新麻雀徒然草第7回「麻雀に一貫性は必要か?」

 この話は10年以上前に取り上げているのであえて触れることもありませんが、「一貫性のある打牌」とは何かで定義するなら、「その打牌が正着だと仮定すると、それ以前の打牌も正着である可能性がある打牌」となるでしょうか。

 何ともややこしい言い回しになってしまいましたが、要は一貫性のない打牌、「その打牌が正着だと仮定すると、それ以前のどこかで必ず誤打があることになる打牌」の逆。つまり一貫性のない打牌とは、自分がミスをしていたことを認める打牌とも言い換えられます。

 将棋棋士の発言をまとめた書籍で、畠山鎮八段の「手の流れからこの手は指せない」。その次のページに久保利明九段の「点で考える」という言葉が紹介されていました。一貫性という言葉を用いるなら、前者は「一貫性の無い手は指せない」後者は「一貫性は不要」となるでしょう。本書は両論併記という形で取り上げられていましたが、私はやはり後者の立場を取りたいと考えます。

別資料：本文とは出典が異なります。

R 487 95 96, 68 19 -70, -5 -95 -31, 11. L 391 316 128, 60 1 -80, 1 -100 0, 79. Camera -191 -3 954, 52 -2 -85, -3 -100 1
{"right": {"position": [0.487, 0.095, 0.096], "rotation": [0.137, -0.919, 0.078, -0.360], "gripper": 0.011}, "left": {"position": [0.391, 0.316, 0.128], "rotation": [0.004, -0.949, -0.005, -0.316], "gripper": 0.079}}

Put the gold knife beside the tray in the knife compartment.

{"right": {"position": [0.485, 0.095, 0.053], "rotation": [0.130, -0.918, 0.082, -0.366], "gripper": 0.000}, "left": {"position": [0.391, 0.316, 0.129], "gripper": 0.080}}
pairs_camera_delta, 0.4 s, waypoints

 しかし、「一貫性の無い手は指せない」。この感覚自体は麻雀を打っていても痛いほどよく分かります。自分のミスを認めたくない感情というよりは、分かっていても手が動かず、無意識のうちに当初の方針に引っ張られてしまうのです。

 正着を打ち続けているのであれば、その打牌は必然的に一貫性のある打牌になります。その打牌もしくはそれ以前の打牌が誤打であることが確定するのが、「一貫性のない打牌」。誤打が多ければ多いほど、「一貫性のない打牌」が多くなります。実力に劣る多くの打ち手は確かに「一貫性のない打牌」が多いのですから、「一貫性を大事にせよ」という実力者が多いのも無理はありません。

 しかし、「その打牌が正着だと仮定すると、それ以前の打牌も正着である可能性がある打牌」というのは、裏を返せば、「それ以前の打牌に誤打があると仮定すると、その打牌も誤打になりかねない打牌」ということ。誤打が多い人程、一貫性にこだわればなおさら誤打が増えてしまいます。言葉を尽くして説明するのは難しいから、「一貫性」という言葉で説明されるのは分からなくもありませんが、少なくとも麻雀の実力向上を目的とする人へのアドバイスとしては適切ではないでしょう。

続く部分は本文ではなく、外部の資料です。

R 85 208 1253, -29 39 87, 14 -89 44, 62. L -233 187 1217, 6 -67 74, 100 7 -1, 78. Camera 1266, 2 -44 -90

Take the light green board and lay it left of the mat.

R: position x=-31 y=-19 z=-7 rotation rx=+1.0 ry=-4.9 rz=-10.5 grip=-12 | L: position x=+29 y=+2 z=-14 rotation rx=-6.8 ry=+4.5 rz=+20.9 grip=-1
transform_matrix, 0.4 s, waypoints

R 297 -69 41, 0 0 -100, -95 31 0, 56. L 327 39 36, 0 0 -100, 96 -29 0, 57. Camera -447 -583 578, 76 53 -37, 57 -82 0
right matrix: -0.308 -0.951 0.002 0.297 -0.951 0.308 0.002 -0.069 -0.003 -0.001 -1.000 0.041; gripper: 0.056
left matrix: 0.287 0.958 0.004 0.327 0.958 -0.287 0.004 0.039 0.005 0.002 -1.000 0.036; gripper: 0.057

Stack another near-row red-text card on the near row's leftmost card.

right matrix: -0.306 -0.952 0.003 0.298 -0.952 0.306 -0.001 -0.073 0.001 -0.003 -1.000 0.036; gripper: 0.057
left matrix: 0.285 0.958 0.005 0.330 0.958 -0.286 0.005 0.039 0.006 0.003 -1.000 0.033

 久保九段は「点で考える」と言われましたが、私が一言付け足すなら、「線で把握して点で考える」となりますでしょうか。「一貫性の無い誤打」の原因は、局面を線で把握できていないので、打牌方針が行き当たりばったりになってしまうためです。しかし、「一貫性があるだけの誤打」の原因はまさに、それまでの過程に影響されて、「点で考える」ことができていない為。正着を打てるだけの能力を養うためには、「線で把握できるようになる」ことは必須ですが、実際に正着を打つために必要なのはあくまで「点で考える」ことです。

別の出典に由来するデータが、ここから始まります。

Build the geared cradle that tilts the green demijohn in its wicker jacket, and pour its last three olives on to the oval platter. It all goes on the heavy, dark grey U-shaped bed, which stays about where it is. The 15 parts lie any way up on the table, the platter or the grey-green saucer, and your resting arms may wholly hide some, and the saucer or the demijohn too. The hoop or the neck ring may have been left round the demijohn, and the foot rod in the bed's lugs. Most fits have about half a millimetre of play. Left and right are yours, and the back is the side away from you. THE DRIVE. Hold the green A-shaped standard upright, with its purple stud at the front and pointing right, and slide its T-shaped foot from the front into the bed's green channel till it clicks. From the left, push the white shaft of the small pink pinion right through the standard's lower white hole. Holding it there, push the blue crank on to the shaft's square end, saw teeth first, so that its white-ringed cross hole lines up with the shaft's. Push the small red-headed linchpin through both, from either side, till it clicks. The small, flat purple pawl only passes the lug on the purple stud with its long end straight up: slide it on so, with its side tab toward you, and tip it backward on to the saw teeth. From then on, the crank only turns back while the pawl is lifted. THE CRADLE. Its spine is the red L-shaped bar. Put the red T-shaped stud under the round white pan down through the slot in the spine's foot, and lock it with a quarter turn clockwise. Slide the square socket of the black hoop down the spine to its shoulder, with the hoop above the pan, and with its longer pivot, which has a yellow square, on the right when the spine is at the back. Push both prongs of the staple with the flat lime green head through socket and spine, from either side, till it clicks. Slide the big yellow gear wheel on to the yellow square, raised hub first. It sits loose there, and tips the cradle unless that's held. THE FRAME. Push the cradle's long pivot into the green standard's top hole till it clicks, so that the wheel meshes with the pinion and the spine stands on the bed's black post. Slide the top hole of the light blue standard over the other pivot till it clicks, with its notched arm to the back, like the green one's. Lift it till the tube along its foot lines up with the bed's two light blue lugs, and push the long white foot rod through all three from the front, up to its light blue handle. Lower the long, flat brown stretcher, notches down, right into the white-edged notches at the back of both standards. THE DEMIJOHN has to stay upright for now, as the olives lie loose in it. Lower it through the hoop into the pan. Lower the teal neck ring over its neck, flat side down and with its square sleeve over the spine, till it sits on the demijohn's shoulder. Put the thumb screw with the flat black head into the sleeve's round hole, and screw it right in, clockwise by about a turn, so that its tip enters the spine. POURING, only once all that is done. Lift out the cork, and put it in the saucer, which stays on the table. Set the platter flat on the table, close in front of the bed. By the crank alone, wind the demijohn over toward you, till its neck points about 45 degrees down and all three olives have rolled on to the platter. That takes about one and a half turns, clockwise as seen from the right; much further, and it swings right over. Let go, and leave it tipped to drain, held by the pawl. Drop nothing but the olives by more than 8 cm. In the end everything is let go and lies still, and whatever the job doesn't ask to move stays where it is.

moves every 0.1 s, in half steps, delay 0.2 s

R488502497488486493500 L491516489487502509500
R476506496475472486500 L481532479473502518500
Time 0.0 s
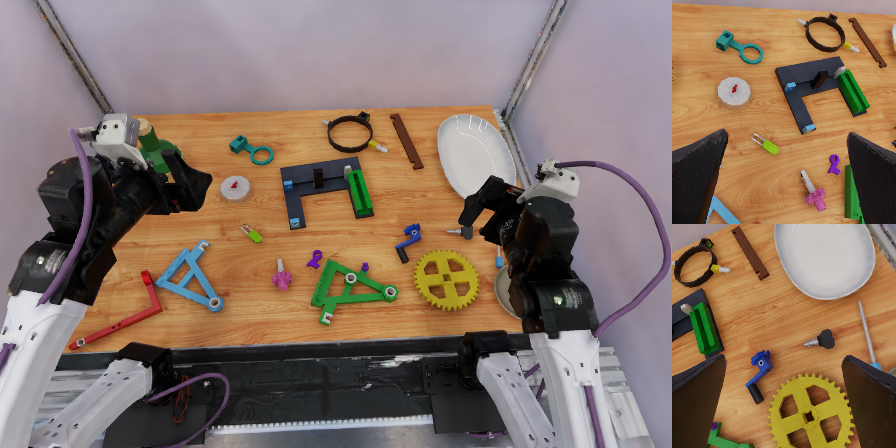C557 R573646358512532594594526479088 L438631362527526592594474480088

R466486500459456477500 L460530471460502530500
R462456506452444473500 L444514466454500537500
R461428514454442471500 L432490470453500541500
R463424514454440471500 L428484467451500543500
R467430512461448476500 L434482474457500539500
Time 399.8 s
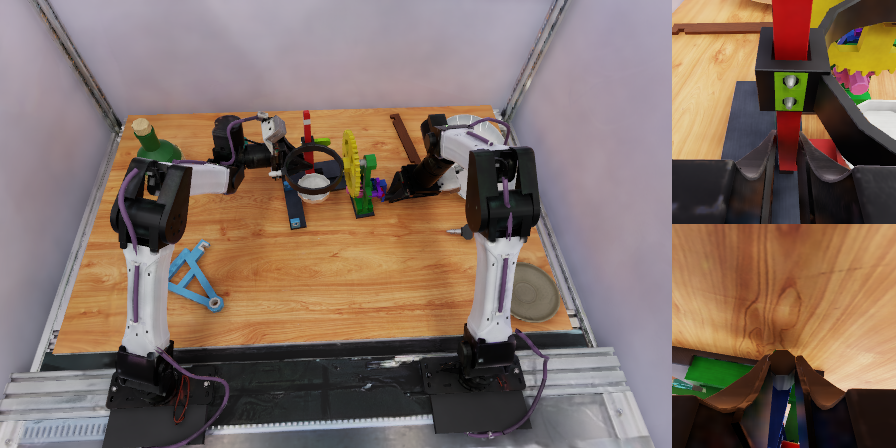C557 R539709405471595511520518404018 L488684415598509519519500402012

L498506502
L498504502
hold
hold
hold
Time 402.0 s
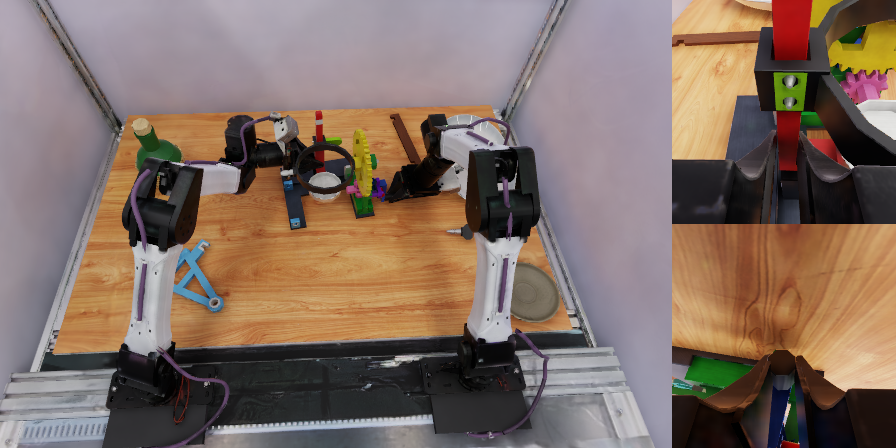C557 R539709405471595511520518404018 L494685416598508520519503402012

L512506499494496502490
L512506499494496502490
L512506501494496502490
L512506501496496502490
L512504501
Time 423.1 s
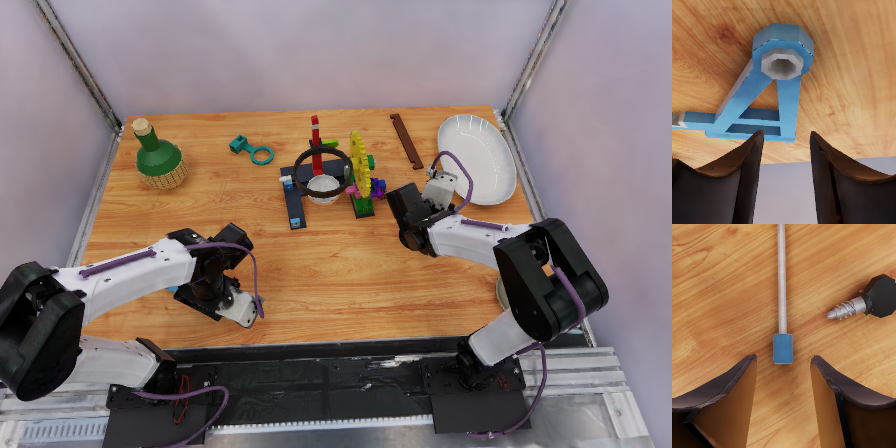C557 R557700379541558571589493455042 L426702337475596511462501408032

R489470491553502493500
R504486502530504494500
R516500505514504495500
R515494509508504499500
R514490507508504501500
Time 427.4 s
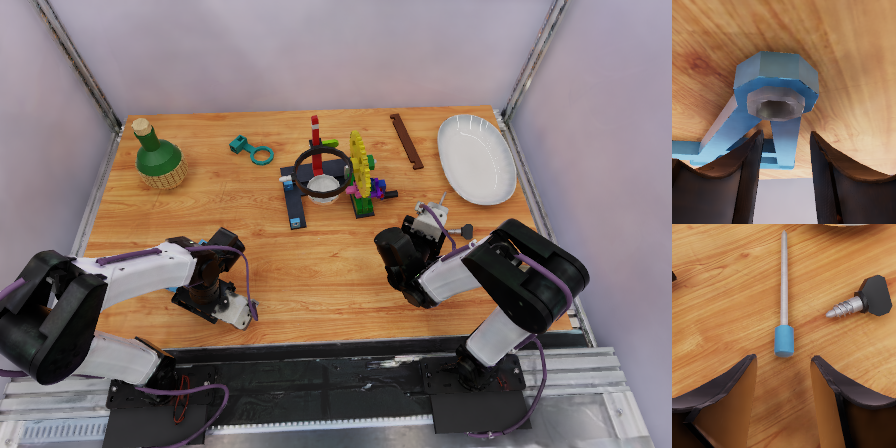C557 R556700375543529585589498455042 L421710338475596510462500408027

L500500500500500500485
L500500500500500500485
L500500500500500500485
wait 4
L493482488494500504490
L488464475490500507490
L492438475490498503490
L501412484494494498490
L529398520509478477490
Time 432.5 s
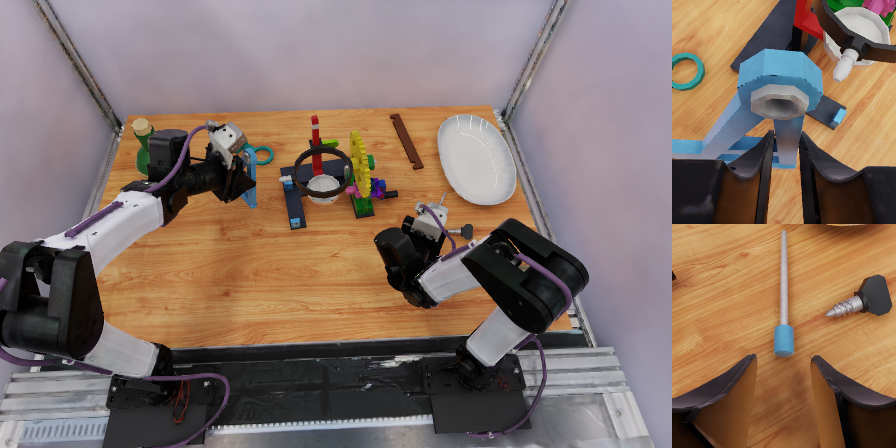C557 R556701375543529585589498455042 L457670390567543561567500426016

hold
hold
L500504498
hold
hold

 「麻雀に一貫性は必要か?」これに対して今の私なら、「いいえ、不要です。しかし、強い打ち手を目指す過程で自然と身に付いてしまうものでもある。」と答えます。一貫性そのものは正着を選ぶうえで足枷になりかねないので、最初から『一貫性は不要』と言い切れるだけの麻雀講座を著せればいいですね。